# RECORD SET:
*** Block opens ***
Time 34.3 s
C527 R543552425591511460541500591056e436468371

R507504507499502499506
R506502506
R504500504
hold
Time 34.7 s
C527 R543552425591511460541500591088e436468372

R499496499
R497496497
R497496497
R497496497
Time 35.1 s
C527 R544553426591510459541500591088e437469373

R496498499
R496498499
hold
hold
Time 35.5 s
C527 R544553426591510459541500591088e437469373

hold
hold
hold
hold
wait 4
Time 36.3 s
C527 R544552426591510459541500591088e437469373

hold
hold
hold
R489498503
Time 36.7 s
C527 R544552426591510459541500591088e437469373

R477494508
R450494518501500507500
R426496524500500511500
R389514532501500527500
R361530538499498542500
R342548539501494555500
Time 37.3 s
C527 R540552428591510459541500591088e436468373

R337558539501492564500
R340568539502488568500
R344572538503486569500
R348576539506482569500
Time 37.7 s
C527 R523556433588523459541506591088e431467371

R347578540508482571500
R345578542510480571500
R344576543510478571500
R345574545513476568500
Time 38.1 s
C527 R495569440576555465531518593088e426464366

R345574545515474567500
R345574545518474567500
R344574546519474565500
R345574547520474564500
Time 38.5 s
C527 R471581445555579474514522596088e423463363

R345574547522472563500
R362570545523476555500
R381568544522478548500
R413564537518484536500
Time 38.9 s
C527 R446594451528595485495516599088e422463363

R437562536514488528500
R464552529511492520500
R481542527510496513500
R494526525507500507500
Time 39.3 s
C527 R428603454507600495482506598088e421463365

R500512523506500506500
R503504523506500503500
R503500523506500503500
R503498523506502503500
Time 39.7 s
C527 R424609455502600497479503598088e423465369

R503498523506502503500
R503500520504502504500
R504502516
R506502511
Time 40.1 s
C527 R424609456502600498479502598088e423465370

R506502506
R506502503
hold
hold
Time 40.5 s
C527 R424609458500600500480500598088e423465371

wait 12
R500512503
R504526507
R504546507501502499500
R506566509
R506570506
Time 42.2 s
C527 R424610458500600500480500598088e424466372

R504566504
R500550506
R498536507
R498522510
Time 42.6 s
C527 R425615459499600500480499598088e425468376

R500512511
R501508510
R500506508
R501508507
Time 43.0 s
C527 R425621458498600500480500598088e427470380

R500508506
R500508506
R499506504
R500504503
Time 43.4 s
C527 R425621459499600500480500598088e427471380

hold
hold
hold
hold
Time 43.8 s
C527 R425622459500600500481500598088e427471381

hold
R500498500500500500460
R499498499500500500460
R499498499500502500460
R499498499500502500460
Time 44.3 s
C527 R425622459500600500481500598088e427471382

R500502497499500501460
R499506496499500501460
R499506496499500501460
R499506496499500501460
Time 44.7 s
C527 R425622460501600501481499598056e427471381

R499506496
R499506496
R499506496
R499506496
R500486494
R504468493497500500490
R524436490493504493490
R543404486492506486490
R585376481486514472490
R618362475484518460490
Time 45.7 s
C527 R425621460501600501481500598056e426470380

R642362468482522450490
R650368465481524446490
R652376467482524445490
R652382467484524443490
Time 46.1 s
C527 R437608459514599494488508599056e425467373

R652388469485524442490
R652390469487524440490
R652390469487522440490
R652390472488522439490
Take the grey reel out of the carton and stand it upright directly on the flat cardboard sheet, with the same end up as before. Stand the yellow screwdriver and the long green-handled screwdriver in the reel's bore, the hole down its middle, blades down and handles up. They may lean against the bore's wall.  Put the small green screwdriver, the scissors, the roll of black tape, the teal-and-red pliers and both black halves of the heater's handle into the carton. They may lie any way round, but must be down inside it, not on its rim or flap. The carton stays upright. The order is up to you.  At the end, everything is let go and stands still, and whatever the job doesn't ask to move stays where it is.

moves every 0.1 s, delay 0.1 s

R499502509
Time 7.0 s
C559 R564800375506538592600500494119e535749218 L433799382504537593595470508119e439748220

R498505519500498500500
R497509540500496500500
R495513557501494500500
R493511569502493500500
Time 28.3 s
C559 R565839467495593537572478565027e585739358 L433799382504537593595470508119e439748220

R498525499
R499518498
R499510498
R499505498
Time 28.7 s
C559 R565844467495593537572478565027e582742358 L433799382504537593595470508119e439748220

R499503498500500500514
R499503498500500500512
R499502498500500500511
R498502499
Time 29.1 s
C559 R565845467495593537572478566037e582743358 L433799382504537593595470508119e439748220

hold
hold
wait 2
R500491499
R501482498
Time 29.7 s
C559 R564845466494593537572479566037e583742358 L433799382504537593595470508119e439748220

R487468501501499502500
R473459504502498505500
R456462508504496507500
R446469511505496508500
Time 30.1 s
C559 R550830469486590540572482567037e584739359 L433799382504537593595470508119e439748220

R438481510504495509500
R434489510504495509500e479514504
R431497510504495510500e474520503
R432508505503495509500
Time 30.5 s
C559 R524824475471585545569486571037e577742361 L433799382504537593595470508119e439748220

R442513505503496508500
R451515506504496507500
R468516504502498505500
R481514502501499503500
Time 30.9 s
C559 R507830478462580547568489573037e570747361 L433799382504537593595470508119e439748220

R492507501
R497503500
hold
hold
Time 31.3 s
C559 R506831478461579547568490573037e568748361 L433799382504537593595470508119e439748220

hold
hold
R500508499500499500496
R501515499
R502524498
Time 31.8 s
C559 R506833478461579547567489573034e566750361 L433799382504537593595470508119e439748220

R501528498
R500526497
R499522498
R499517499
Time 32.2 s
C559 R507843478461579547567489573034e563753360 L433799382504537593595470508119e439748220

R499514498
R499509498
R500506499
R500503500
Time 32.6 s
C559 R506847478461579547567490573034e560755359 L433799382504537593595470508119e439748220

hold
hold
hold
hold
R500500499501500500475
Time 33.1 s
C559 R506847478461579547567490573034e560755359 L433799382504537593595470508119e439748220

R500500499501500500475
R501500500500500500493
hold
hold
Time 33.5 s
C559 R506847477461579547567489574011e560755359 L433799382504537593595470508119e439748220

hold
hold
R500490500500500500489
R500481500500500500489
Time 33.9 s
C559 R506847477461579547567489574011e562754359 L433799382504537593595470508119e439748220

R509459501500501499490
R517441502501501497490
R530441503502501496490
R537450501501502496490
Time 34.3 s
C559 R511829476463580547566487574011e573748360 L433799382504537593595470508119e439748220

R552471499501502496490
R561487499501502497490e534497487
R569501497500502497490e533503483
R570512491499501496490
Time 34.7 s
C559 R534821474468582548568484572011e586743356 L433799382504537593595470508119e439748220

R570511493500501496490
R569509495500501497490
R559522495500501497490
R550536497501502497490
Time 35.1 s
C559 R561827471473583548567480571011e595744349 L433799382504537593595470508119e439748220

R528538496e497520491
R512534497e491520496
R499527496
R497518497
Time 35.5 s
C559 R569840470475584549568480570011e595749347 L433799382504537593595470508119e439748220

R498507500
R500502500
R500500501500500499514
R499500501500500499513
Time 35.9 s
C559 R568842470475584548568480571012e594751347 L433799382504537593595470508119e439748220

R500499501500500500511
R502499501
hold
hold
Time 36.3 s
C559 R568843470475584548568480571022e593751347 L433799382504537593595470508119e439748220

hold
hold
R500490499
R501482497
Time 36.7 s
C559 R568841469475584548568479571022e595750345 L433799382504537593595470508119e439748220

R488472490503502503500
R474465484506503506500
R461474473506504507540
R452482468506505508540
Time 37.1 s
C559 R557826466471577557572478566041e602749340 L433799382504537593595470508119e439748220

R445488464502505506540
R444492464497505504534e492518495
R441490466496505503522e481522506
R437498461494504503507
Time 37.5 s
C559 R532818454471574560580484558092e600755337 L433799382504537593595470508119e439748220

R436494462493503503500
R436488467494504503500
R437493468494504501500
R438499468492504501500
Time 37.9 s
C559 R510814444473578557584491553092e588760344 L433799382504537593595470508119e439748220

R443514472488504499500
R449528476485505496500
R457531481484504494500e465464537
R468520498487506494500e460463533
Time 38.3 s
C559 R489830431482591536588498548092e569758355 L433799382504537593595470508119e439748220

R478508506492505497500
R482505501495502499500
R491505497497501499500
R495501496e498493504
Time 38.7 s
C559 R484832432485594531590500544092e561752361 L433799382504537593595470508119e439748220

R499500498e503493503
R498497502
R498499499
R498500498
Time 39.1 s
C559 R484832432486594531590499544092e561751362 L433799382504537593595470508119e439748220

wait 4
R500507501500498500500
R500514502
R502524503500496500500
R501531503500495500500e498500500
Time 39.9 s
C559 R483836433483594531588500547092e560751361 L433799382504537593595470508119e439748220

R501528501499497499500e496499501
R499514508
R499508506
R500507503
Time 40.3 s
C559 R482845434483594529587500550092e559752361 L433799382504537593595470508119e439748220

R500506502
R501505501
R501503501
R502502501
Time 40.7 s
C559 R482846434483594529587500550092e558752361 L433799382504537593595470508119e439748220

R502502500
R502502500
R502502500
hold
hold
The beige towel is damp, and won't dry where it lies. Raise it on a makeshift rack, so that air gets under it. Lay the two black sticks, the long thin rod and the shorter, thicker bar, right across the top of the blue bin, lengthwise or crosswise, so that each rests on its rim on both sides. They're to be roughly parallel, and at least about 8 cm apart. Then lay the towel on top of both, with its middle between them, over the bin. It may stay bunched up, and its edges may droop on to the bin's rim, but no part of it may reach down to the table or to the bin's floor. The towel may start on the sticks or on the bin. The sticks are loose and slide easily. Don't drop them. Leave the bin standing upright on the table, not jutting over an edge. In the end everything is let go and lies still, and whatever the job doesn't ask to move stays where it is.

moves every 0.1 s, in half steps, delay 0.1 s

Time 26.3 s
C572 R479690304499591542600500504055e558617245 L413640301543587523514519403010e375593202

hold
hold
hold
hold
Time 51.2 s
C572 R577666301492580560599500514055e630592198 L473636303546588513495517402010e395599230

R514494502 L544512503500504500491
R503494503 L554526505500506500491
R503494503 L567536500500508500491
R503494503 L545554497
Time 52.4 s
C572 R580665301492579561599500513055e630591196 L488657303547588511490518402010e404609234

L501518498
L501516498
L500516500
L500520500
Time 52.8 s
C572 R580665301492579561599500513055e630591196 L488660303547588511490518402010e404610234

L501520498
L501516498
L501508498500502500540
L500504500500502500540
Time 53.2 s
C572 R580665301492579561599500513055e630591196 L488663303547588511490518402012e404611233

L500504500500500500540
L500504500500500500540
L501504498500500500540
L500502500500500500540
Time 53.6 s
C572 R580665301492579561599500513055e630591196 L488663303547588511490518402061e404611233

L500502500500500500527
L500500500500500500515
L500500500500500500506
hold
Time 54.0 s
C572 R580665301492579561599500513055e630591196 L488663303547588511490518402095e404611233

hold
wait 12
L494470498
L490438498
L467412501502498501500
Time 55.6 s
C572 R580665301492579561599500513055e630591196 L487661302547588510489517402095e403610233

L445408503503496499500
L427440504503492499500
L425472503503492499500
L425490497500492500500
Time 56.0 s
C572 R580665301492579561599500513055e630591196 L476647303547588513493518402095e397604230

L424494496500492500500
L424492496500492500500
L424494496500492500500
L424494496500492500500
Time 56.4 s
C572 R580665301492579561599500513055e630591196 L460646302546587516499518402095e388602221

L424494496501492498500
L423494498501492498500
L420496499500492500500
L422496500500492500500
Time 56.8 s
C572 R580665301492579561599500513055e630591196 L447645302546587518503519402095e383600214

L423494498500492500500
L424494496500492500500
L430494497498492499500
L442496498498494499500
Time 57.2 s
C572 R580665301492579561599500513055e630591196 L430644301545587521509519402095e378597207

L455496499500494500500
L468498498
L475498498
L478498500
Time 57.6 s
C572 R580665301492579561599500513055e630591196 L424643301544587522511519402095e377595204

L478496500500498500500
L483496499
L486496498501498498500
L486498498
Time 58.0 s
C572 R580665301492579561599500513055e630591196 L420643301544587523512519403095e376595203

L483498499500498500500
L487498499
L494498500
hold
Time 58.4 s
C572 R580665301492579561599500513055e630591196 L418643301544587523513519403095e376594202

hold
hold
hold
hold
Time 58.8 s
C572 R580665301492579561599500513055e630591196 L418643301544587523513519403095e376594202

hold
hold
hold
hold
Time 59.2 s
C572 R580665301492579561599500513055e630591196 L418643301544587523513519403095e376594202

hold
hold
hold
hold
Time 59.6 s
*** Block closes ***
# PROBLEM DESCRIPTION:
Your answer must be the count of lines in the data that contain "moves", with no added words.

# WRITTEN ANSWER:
2